Michael Robertson writes:
@Jason @MicahSingleton Biz can pursue profits or racism, but not both. Tech industry is a meritocracy as is all industries in a free market.
and Jason Calacanis adds:
.@MicahSingleton I agree, just making a point that the tech industry seems like the best meritocracy we have! Folks should study it!
The tech industry is a meritocracy. We hire people based on their skills alone.
When Michael Young coined the term “meritocracy” in 1958, he intended the term as a joke: an ironic signifier of the self-delusion of the English class system and, in particular, as a critique of academia and government.

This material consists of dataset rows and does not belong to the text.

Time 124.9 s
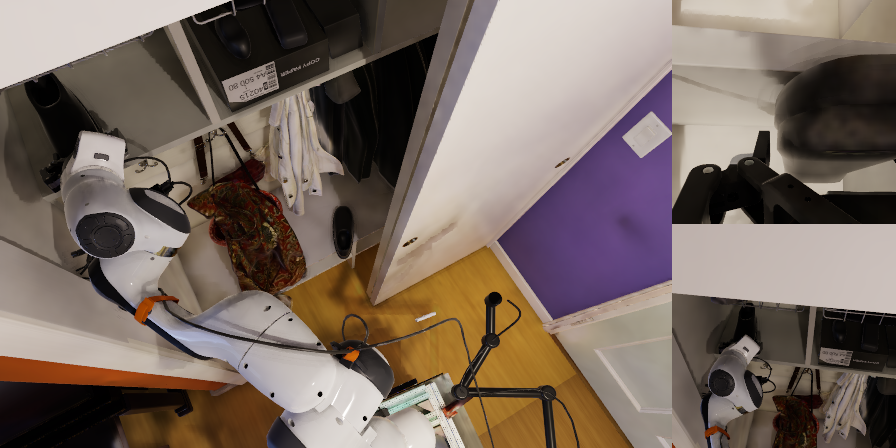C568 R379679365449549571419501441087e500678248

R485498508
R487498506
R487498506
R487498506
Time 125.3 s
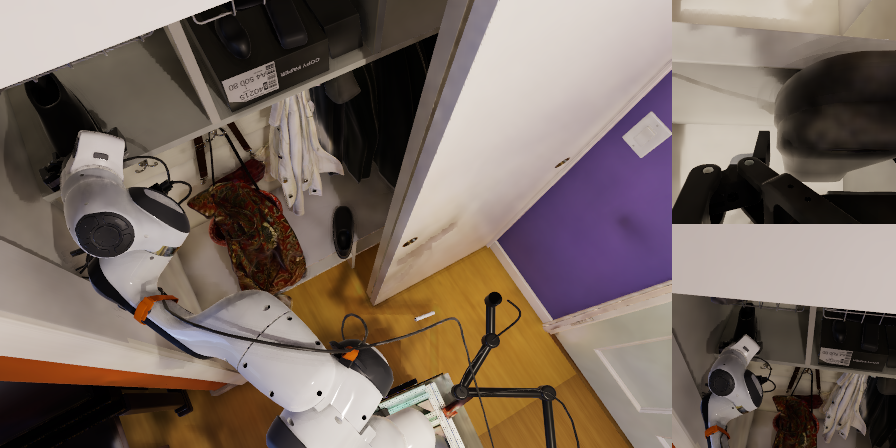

Meritocracy is a powerful myth. It’s seductive, for people within a system like academia or technology, because it says “we are here–we have stature, money, influence, and respect–because we are more able. We who have achieved have done so on the basis of our natural abilities and hard work.” Because the myth builds a story of self-worth, it is easy to believe.
It may even be true. An industry or field may allow entrance, may assign promotions and allocate grant funds and direct the best engineering team or doctoral candidates towards a person, on the basis of their great skill or successful work. But this causal chain is rarely open. With money, with investment, with respect of ideas, with retweets and upvotes, one’s influence and the scope of works one can accomplish are amplified. We can reward people for being successful, and they are more likely to succeed as a result.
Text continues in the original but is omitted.